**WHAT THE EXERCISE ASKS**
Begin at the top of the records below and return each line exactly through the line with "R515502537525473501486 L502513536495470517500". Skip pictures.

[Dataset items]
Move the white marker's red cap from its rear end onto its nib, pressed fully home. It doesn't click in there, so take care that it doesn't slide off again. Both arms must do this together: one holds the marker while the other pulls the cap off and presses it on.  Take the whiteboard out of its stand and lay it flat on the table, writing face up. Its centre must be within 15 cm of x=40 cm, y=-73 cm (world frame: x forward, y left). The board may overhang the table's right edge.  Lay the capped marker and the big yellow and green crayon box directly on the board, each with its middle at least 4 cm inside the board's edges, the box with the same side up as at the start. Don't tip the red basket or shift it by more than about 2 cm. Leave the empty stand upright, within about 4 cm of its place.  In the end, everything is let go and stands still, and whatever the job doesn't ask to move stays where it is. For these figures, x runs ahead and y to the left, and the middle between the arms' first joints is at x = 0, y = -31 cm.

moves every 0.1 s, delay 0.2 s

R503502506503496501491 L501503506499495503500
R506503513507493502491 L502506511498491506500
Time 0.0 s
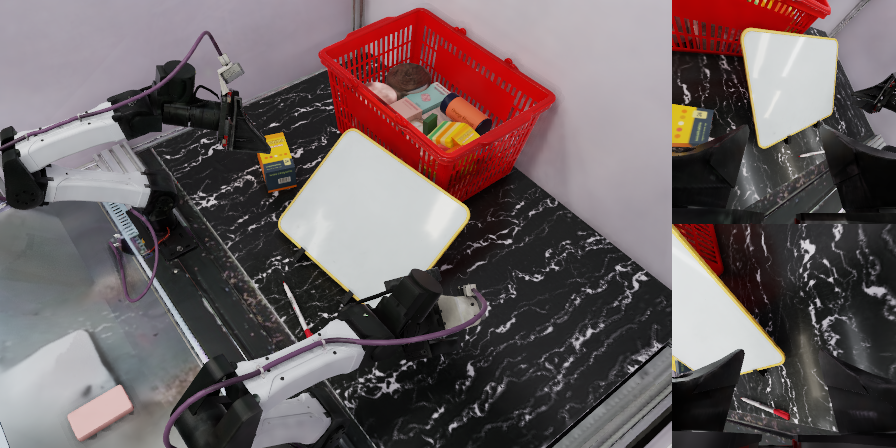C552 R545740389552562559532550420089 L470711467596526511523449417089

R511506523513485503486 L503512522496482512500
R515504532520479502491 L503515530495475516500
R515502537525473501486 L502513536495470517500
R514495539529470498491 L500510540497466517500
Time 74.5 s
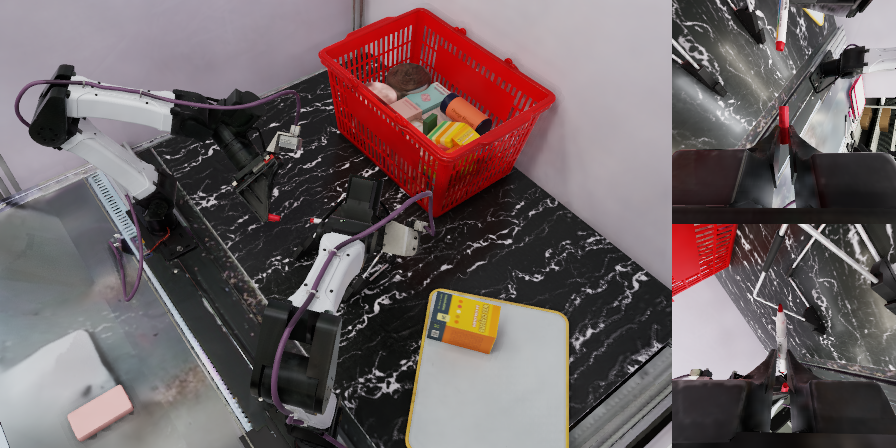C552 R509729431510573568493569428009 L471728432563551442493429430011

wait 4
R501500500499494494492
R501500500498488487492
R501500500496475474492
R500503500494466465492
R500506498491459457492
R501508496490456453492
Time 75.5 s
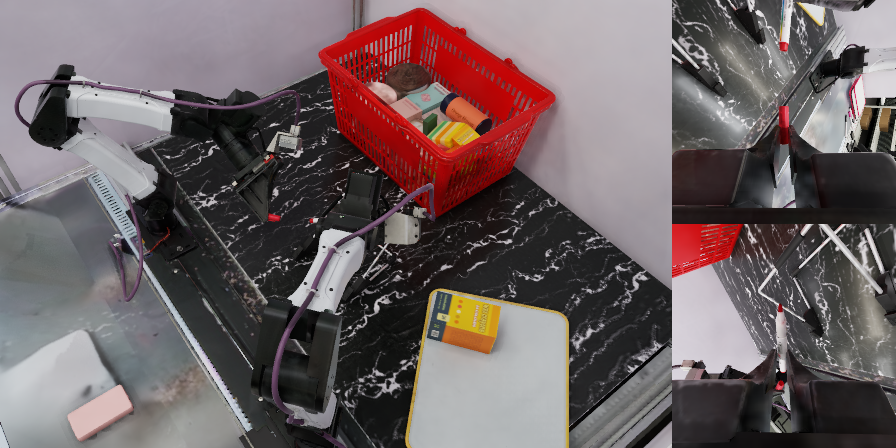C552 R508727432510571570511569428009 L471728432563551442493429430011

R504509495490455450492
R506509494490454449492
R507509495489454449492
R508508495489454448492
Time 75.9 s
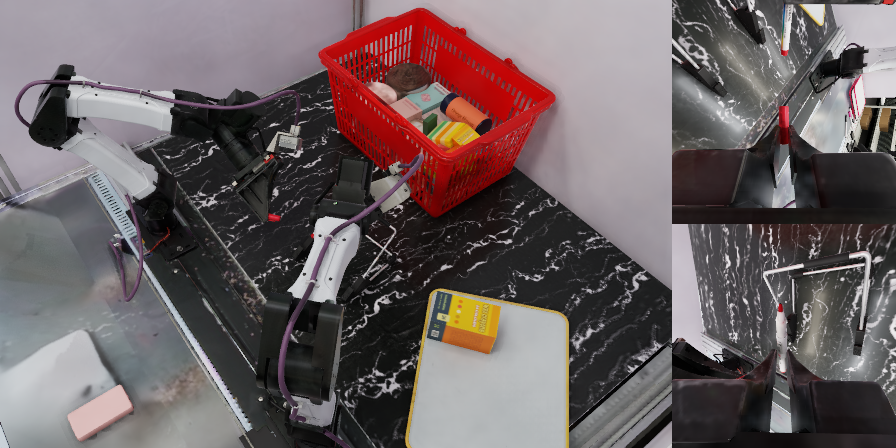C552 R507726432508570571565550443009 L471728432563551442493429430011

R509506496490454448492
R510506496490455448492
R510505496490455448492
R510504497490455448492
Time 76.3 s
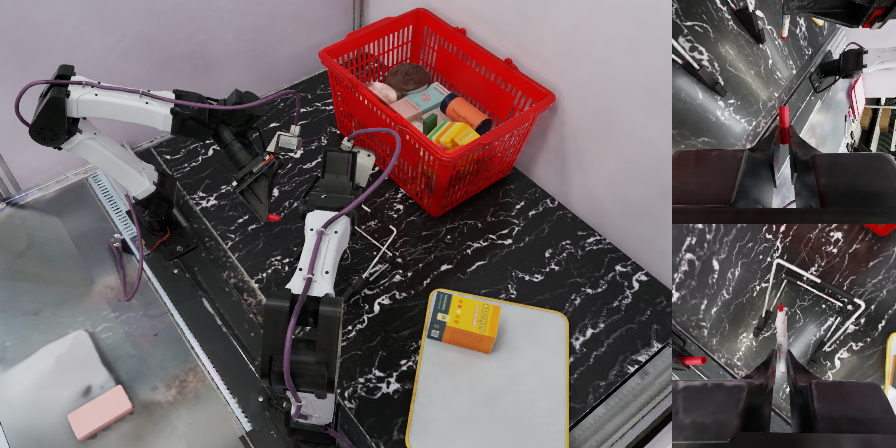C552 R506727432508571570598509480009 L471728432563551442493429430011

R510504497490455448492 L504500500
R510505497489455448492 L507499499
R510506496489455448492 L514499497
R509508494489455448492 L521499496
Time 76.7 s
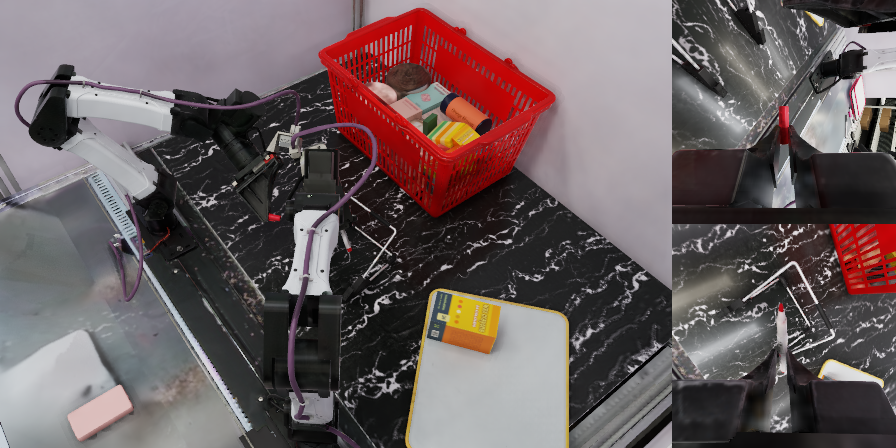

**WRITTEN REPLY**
Move the white marker's red cap from its rear end onto its nib, pressed fully home. It doesn't click in there, so take care that it doesn't slide off again. Both arms must do this together: one holds the marker while the other pulls the cap off and presses it on.  Take the whiteboard out of its stand and lay it flat on the table, writing face up. Its centre must be within 15 cm of x=40 cm, y=-73 cm (world frame: x forward, y left). The board may overhang the table's right edge.  Lay the capped marker and the big yellow and green crayon box directly on the board, each with its middle at least 4 cm inside the board's edges, the box with the same side up as at the start. Don't tip the red basket or shift it by more than about 2 cm. Leave the empty stand upright, within about 4 cm of its place.  In the end, everything is let go and stands still, and whatever the job doesn't ask to move stays where it is. For these figures, x runs ahead and y to the left, and the middle between the arms' first joints is at x = 0, y = -31 cm.

moves every 0.1 s, delay 0.2 s

R503502506503496501491 L501503506499495503500
R506503513507493502491 L502506511498491506500
Time 0.0 s
C552 R545740389552562559532550420089 L470711467596526511523449417089

R511506523513485503486 L503512522496482512500
R515504532520479502491 L503515530495475516500
R515502537525473501486 L502513536495470517500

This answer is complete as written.